We've been following this on metaculus, iirc last year's forecast was not great, clear overestimate of the speed (in part because of me as I was regularly updating people with progress and giving them my impressions) but for 2026 thr community has been doing great! https://www.metaculus.com/questions/41593/when-will-claude-beat-pokemon-2026/

Actually quite surprised how fast the elite 4 got done, even for Claude this seemed fast

Oh yeah not bad! Expecting mostly June/May since February.

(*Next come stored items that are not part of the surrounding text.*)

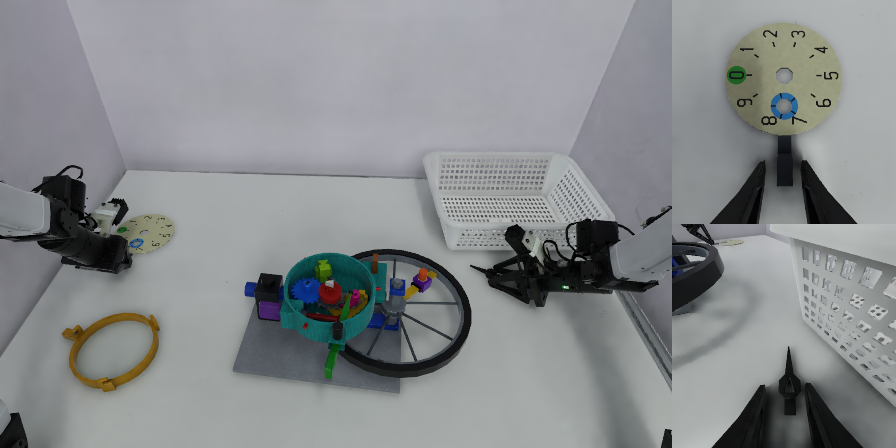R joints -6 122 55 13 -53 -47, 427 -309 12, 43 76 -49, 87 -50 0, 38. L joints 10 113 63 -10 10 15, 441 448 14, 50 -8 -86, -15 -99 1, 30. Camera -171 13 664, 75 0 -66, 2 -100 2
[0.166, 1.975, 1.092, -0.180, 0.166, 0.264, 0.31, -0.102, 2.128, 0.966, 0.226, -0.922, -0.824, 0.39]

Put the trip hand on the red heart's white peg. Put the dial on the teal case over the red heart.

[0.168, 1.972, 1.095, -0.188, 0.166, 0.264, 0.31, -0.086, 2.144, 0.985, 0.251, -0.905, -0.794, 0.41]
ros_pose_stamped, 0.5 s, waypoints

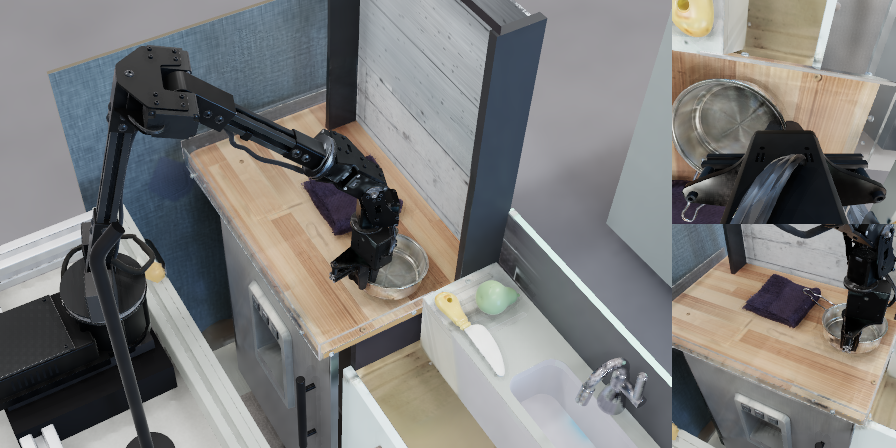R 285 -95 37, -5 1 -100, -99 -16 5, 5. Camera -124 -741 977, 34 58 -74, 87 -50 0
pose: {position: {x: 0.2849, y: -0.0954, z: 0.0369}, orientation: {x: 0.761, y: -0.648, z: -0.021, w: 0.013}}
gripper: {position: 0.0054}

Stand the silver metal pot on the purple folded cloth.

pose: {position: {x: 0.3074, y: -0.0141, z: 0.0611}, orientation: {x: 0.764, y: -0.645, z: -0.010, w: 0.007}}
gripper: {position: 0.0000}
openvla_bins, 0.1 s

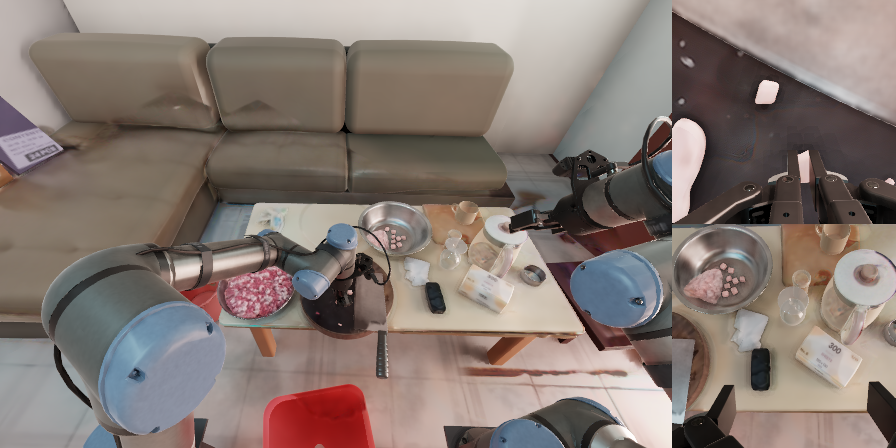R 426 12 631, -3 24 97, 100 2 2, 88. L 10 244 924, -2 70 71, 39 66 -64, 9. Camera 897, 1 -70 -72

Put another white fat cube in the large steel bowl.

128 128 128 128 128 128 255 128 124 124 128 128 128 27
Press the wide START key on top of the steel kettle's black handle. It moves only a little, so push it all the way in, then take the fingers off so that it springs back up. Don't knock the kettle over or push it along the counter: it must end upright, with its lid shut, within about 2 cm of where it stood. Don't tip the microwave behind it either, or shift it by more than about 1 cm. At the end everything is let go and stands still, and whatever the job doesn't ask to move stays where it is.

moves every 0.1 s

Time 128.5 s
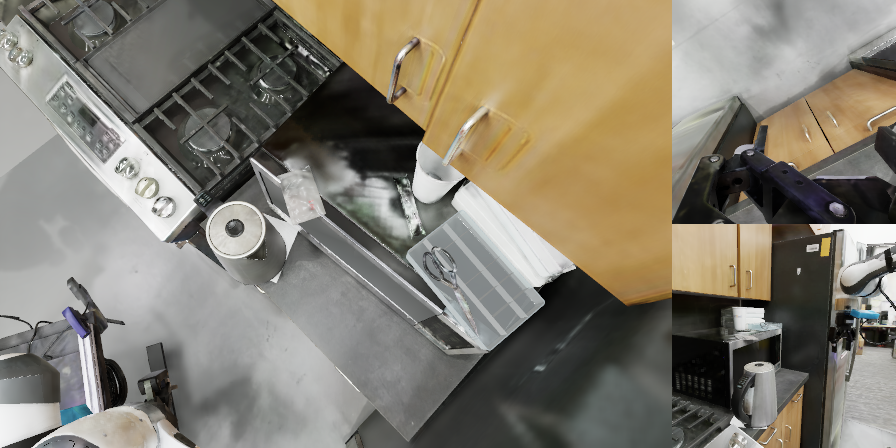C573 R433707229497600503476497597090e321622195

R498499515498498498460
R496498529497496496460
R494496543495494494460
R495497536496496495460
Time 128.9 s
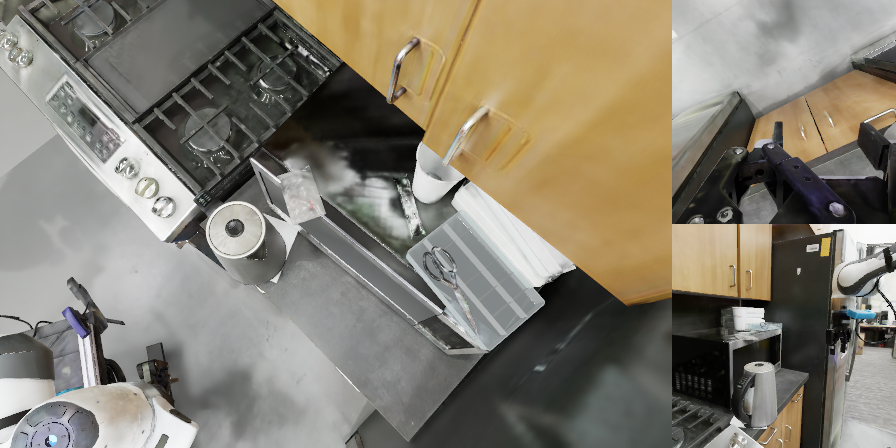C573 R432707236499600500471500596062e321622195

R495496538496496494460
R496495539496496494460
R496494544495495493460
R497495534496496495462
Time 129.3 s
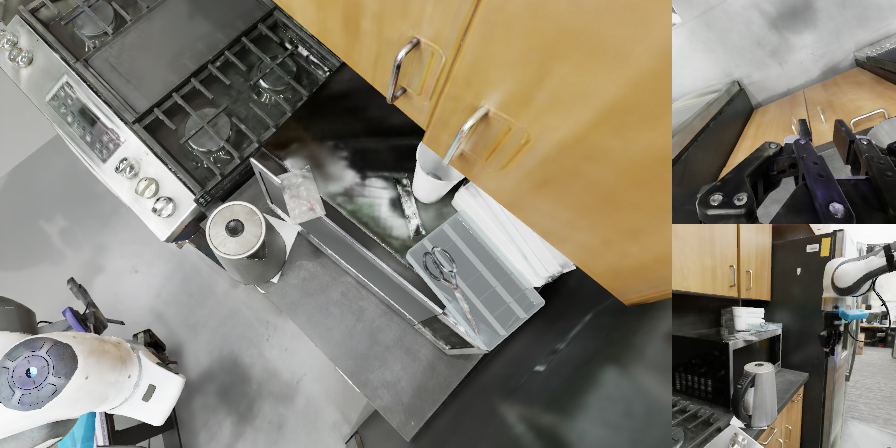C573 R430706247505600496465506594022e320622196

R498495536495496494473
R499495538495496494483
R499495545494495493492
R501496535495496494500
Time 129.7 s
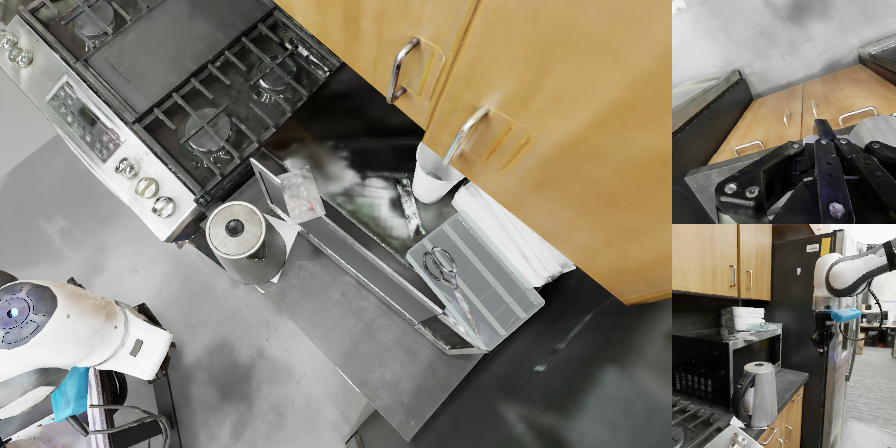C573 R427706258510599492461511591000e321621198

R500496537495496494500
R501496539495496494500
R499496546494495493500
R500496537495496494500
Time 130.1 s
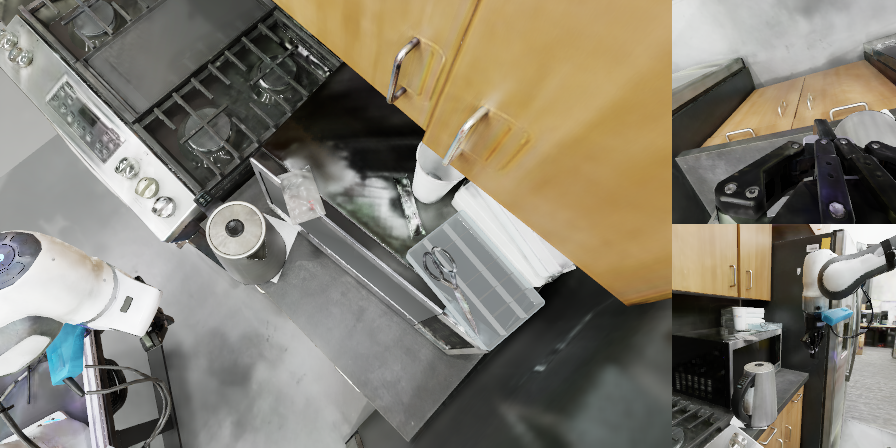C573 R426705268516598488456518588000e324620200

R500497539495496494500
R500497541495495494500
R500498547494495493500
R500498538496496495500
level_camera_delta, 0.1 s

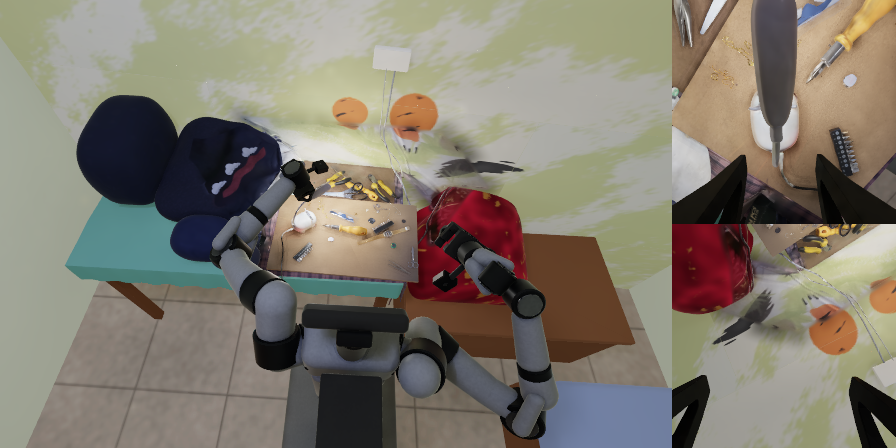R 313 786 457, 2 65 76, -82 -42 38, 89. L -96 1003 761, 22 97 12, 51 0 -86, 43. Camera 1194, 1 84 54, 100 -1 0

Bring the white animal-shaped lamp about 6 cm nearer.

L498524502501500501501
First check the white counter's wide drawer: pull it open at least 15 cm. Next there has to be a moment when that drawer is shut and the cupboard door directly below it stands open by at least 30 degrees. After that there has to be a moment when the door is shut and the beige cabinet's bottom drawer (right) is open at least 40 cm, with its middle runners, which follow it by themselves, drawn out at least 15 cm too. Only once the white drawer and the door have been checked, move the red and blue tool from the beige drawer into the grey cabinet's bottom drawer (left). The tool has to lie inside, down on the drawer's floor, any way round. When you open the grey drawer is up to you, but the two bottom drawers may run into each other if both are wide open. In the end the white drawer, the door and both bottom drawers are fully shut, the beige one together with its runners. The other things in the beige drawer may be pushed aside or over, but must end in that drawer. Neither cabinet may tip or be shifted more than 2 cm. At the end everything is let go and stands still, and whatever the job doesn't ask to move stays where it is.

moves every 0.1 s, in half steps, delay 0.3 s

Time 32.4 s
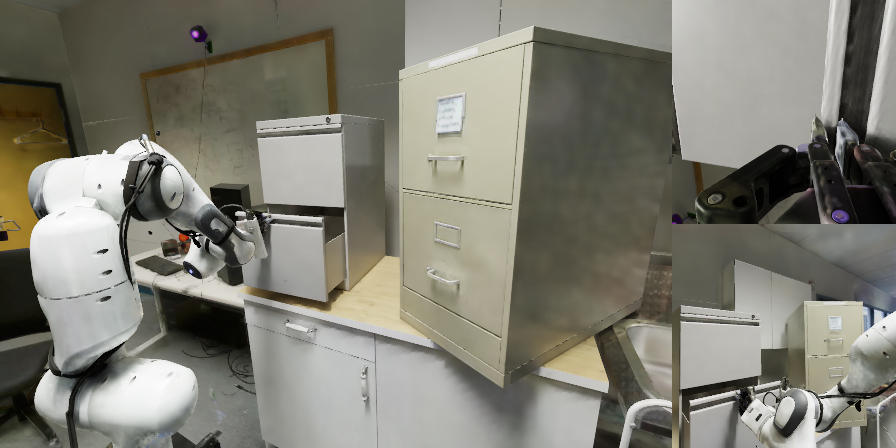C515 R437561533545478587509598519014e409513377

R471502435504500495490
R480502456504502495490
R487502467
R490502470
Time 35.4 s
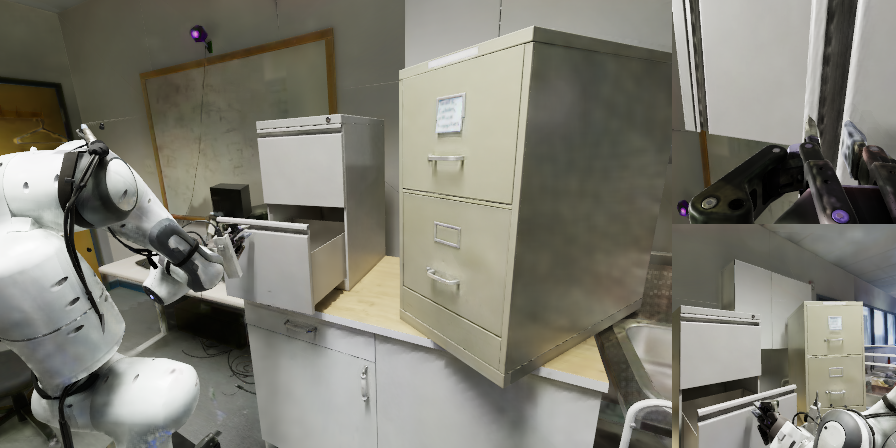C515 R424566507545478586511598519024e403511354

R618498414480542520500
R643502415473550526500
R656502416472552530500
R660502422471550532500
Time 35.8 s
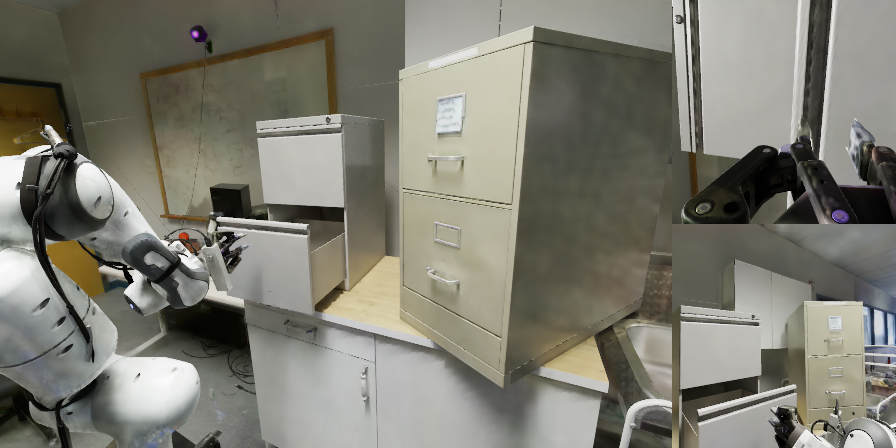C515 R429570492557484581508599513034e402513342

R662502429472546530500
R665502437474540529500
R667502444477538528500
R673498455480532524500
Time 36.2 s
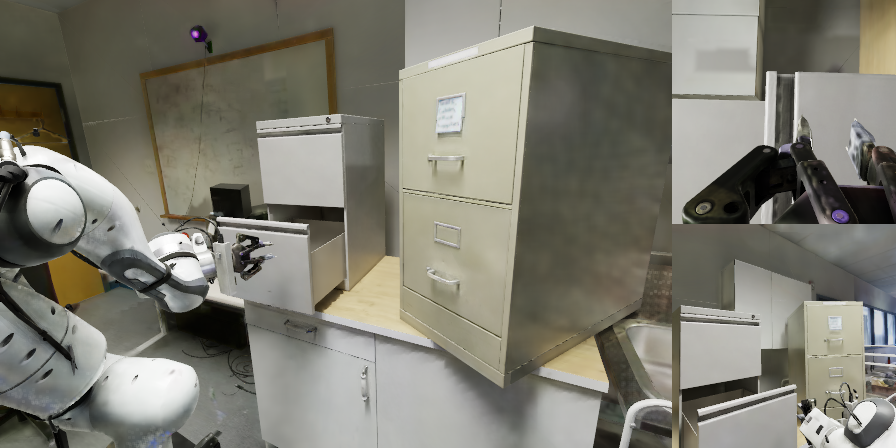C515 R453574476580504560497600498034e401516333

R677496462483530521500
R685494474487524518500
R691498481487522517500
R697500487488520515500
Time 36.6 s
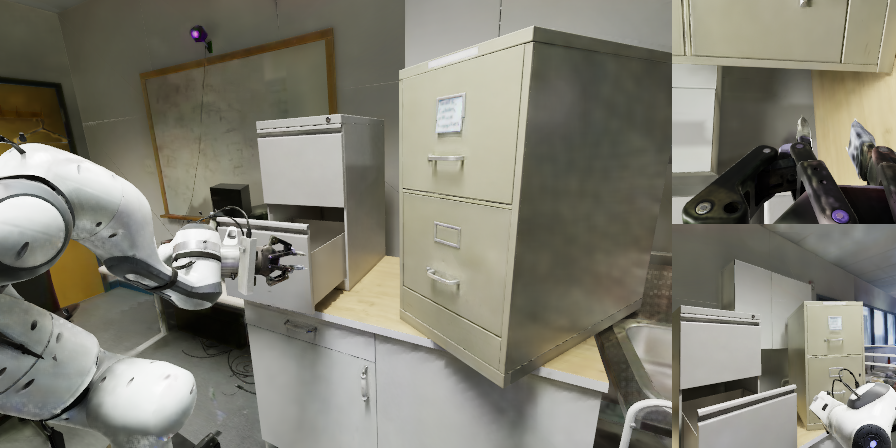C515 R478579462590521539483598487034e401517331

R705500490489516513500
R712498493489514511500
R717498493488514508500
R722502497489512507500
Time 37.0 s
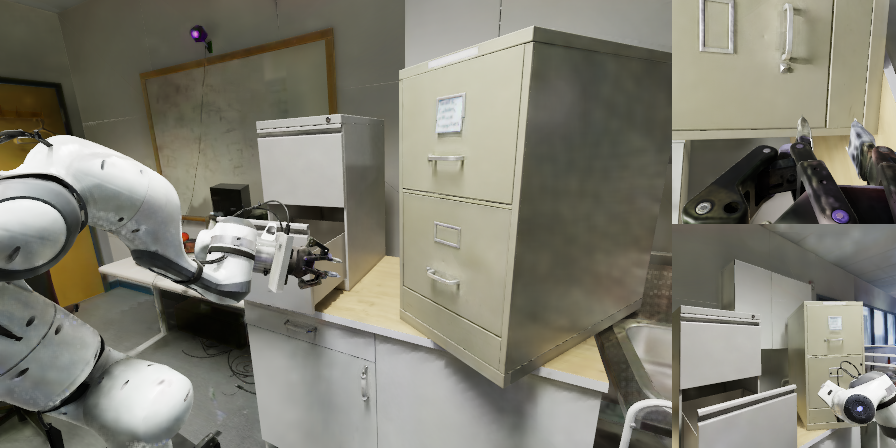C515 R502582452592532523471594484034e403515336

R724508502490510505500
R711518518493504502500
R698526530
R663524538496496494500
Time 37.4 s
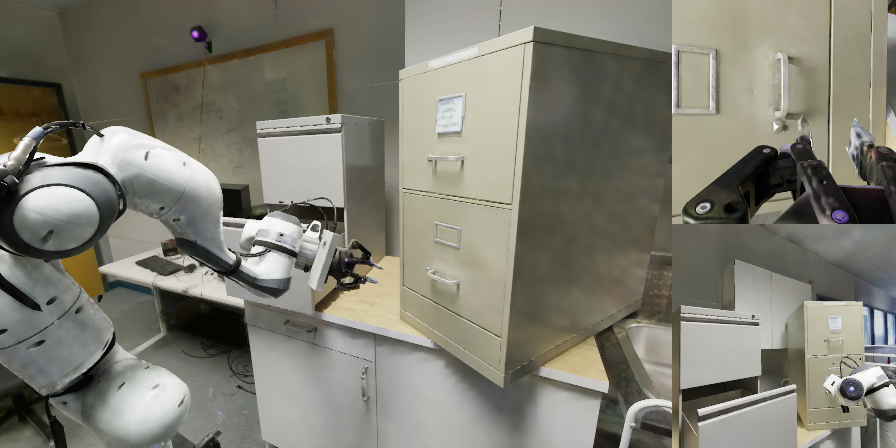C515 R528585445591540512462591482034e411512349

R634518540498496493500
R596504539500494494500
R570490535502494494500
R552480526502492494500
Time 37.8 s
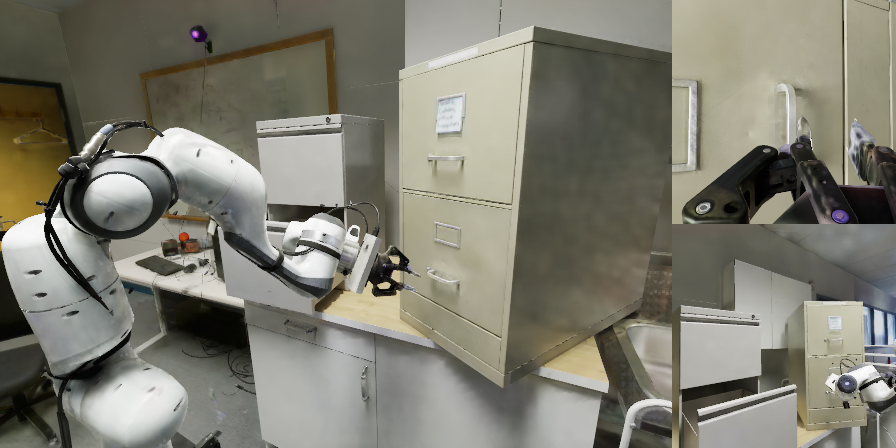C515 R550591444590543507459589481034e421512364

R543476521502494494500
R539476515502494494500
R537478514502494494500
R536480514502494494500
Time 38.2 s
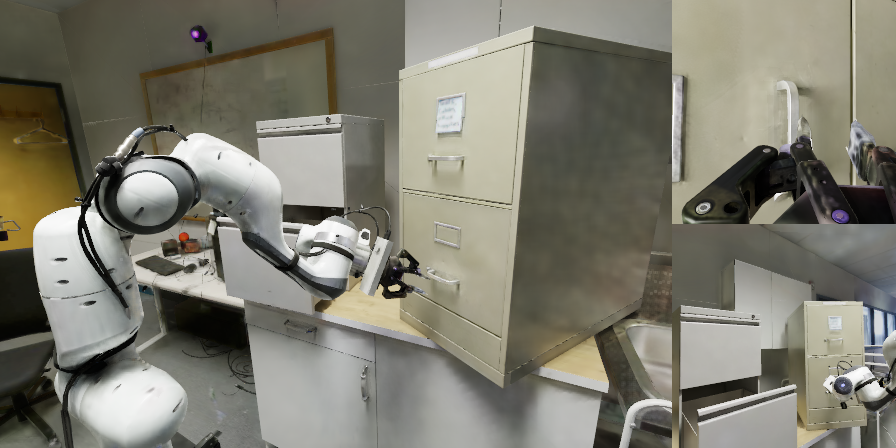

Elite 4 did take a couple tries, but after getting beat in close match against Blue, Claude actually remembered to buy healing items and revives. (and remembered it had a revive to use on Ivysaur in the final battle!)

Thanks for the recap and conclusion btw, really nice to have the opinion of someone who's been following this (even closer I think than I did)

Do we have runs with the old models but the newer harness?

I see that someone else has already asked this, oops. It would be nice to have more systematic evaluations of which harness changes help or don't, perhaps on a simpler task.

I wonder whether this was a "pure" win (only driven by generalization from other training) or whether 4.7 got some specific training for Pokemon? After the publicity that this got, it would've made sense to train for, just as one trains for the other benchmarks you know your model will be evaluated on.

If Anthropic was gonna train on this, you’d think they would have done it earlier. In any case there’s no reason to think they did, the improvement is incremental and not different in kind from previous improvements.

Civ V and Slay the Spire

This link is broken. You need to remove the period from the end of the URL.

EDIT: I see it has now been fixed. Thanks!